President Trump was administered an investigative drug as part of his treatment for COVID-19. It's Regeneron's Regn-COV2, a combination of monoclonal antibodies. Here's what we know about it.
The drug is currently in a series of Phase 1 blending into Phase 2 studies. There are no published reports in the literature, and all my information comes from Regeneron's statements to investors two or three days before it was given to the President.
The drug is a combination of two designer antibodies that attach and "disable" the spike proteins associated specifically with COVID-19, resulting in a reduction of viral load, and at least in "non-human" primates, less lung damage. The underlying treatment concept is a more "industrialized" form of convalescent plasma. Rather than identify recovering patients and "milking them" for antibodies, these antibodies have been created in the laboratory. They act in a non-competing manner, meaning they attach to their target without interference from other antibodies that might dilute their effect. Developing these designer antibodies means that we can produce them in large quantities, making them a more readily available drug for the population at risk.
The drug has been tested on 275 individuals. The President is an orange in this study of apples in that the study group is primarily Hispanic (56%) or African American (13%), with an average age of 44. He is an apple because 40% of the patients were obese; the term used for the President is having "metabolic syndrome;" The treatment focuses on outpatients who have mild symptoms. The hope is to alter the course of the disease, lessen its effects. There is an additional study moving forward using this drug for hospitalized patients, but there is no information available at all on those outcomes.

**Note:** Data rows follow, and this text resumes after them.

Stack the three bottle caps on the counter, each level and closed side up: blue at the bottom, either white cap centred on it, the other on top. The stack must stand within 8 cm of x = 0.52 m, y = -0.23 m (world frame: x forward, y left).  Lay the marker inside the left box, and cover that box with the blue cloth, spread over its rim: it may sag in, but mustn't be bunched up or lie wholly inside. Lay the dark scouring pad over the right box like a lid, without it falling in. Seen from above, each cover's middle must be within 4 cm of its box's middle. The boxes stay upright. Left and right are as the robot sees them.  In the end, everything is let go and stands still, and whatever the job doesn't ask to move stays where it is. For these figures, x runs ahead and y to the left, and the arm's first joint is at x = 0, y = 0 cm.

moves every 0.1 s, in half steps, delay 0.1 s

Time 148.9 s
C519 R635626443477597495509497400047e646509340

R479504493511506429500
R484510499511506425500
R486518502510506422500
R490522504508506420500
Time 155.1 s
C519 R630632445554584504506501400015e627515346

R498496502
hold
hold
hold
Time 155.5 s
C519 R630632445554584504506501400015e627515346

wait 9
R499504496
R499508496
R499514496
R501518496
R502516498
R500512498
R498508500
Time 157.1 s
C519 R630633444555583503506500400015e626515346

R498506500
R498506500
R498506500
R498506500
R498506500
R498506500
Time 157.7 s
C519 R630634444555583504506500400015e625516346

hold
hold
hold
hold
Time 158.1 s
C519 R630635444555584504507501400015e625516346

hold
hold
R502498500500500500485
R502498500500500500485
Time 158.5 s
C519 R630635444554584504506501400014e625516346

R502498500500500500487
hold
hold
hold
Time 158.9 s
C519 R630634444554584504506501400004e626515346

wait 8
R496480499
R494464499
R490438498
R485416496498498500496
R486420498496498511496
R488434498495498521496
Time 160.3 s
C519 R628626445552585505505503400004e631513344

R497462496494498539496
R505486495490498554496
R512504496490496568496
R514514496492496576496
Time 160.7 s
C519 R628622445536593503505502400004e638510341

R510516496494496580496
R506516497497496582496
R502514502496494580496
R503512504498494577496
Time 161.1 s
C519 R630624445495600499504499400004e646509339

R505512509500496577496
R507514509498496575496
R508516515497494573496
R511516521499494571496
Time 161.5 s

The drug appears to be safe, with few (1.5%) adverse reactions to the infusion in both the placebo and treatment arms and two "serious adverse" effects in two placebo and one treatment patient. What is meant by such an event is unclear. The category includes deaths (of which there have been none in this study), life-threatening events such as anaphylactic reaction to the medication, hospitalization (not reported to have occurred), or incapacity or disruption of a patient's everyday life functions. That last criterion leaves some judgmental wiggle room. But overall, for a very small sample size, the drug, as I said, appears to be safe.
The study characterized the patients as seronegative, not producing antibodies on their own, or seropositive, producing antibodies to COVID-19. In seropositive patients, viral load was lower at baseline, and their disease was milder. Those titers continued to drop rapidly with a median time to becoming asymptomatic of 7 days. Seronegative patients had higher baseline viral loads and "recovered" at a median of 13 days. These were in the placebo arm and reflected the natural history of COVID-19 in this group of patients.
We do not know the President's antibody status, so here are the findings.
In seronegative patients
- The viral load was rapidly reduced. More so in the patients receiving the higher dose that the President received
- The median time to recovery, meaning becoming asymptomatic, was reduced to 8 days in the high dose and six days in the low dose groups
Irrespective of serologic status, the medication reduced viral load. In the group with the largest viral load at baseline, Regn-COV2 reduced viral load by nearly 100% compared to placebo
The antibody "cocktail" appears, at least for outpatients, to reduce the length and severity of their illness, putting it into the Tami-flu category of impact. Given a lack of therapeutic options, that is good.
The medication's other noted effect is that it reduced "medically-attended" visits to the Emergency Department, hospital, doctor's office, or tele-visits. Most of these visits (10 out of 12) were in the seronegative cohort, involving 15% of the placebo arm, 8% of patients treated with a high dose, and 5% of patients treated with a low dose.
I believe it is fair to say that the President was transferred to Walter Reed for two reasons. First, the disease course can change rapidly; close monitoring is essential. But the White House has a full-time physician and a well-stocked Emergency Department; if the President took a sudden turn, it could be handled. Second, there is a problem of optics; a med-evac of the President sends wrong signals both to the international and national community.